Üstelik geri dönüşü olmayan ameliyatlar da değillerdir. Yani bu ameliyatlardan sonra, eğer istenen başarılı sonuç elde edilemedi ise; halk arasında platin ameliyatı denen omurga hareketlerini dondurucu “füzyon” ameliyatları son çare olarak yapılabilir.

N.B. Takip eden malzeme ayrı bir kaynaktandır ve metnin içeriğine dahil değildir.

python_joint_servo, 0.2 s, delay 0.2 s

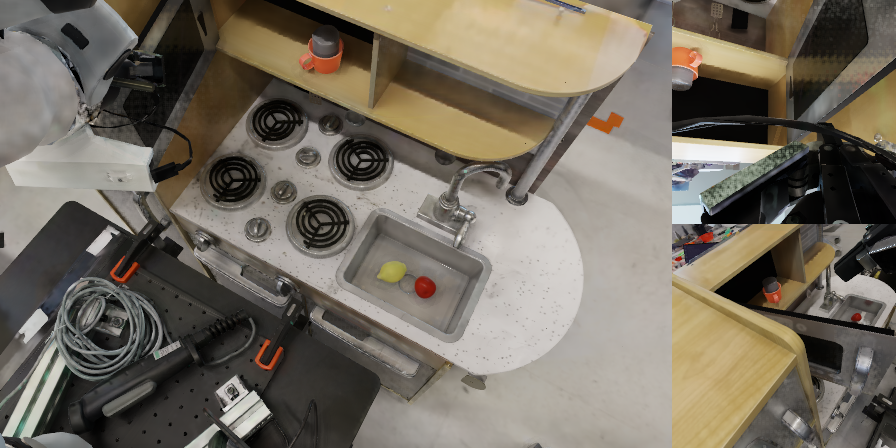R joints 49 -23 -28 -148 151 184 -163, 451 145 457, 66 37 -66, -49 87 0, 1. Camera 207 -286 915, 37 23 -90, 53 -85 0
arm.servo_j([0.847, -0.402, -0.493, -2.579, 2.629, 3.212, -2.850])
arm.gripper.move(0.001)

Söz konusu hareket koruyucu ameliyatlar ancak gelişmiş merkezlerde, bu konuda deneyimli omurga cerrahları tarafından yapılabilmektedir.

13 Haziran 2017 Salı

Bel Fıtığında Ameliyat Şart mı?

Bu soruyu “Bel fıtığında ameliyat şart mı?” veya “Disk hernisi ameliyat edilmeli mi?” diye de sorabilirdiniz. Cerrahların tüm hastalarına ameliyat önerdiği gibi bir algı var. Oysa benim ameliyat önerme oranım taş çatlasa %10’u geçmez. Yani gördüğüm her on hastanın en fazla birine ameliyatla tedavi öneriyorum. Zaten bundan daha çok ameliyat yapmaya zamanım da, enerjim de izin vermez. Eminim pek çok aklı başında cerrah meslektaşım için de durum bundan farklı değildir.
Oysa unutmamak gerekir ki bir dahiliye doktoruna, nöroloji uzmanına vs. gittiğinizde elinizde bir tedavi önerisi, bir reçete almadan asla dışarı çıkmazsınız. Zaten bir çözüm önerisi ile karşılaşmazsanız da hayal kırıklığına uğrarsınız. Benzer şekilde beyin cerrahınız da size bir çözüm önerisi getirecektir. Sanmayın ki bu her zaman sizi ameliyat etmek istemesi anlamına gelsin.